Omni Governance Console Administration User's Guide > Configuring Omni Governance Console Roles From LDAP (Active Directory) > Using the Active Directory (LDAP Server) System

Using the Active Directory (LDAP Server) System

How to:

The following example uses Object names and LDAP parameters as used in a Microsoft Active Directory system.

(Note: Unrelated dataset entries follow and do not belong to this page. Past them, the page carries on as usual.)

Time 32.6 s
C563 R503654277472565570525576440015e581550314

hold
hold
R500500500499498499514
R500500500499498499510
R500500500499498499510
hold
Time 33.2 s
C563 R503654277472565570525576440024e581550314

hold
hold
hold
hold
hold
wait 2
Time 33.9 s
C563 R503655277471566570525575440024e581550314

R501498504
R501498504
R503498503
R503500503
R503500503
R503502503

The LDAP server administrator must know the corresponding Object names when using a non-MS Active Delivery system.

  1. Use Remote Desktop to access your Active Directory host (for example, to wadc-vm.iwaydev.ibi.com), and log on using your LDAP-Administrator user name and password.

    For example:

    • Username: Administrator
    • Password: (LDAP authorized Password)
  2. Click Start, select Administrative Tools, and then click Active Directory Users and Computers.
  3. Identify the corporate or privileged UserName and proceed to How to Create Groups in Active Directory.

    If you do not have a corporate UserName, you must create one by performing the following steps:

    1. From the Active Directory Navigation Bar on the left pane, right-click Users, select New, and click Users.
    2. Enter the required information in the First name, Last Name, Full name, and User logon name fields, as shown in the following image.
    3. Click Next.
    4. Enter and confirm the password, clear the User must change password check box, and select the Password never expires check box.
    5. Click Next, and then click Finish.

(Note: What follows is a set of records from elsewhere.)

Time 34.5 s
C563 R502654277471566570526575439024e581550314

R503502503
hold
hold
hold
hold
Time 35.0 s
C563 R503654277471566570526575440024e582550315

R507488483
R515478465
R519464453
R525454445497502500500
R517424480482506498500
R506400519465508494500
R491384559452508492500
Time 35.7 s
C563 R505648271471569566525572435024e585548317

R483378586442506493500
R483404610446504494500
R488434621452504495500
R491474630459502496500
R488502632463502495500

Procedure: How to Create Groups in Active Directory

To create groups in the Active Directory, perform the following one-time steps:

  1. Right-click Users, select New, and then click Group.
  2. Enter the Group name or use the same name as your LDAP connection (for example, OGCUSERS).
  3. In the Group scope section, select the Global radio button.
  4. In the Group type section, select the Security radio button.
  5. Click OK.
  6. Repeat steps 1 - 5 for each of the following group names:
    • Data_Supervisor
    • Data_Steward
    • User
    • System_Administrator
  7. If your OmniGen Model includes the Customer subject, repeat steps 1 - 5 for each of the following group names:
    • domain.Customer
    • domain.CustomerMaster
  8. Repeat the two domain.group creations for each Mastered subject in your OmniGen Model.

    For example, if Subject = Vendors, then create the groups domain.Vendors and domain.VendorsMaster.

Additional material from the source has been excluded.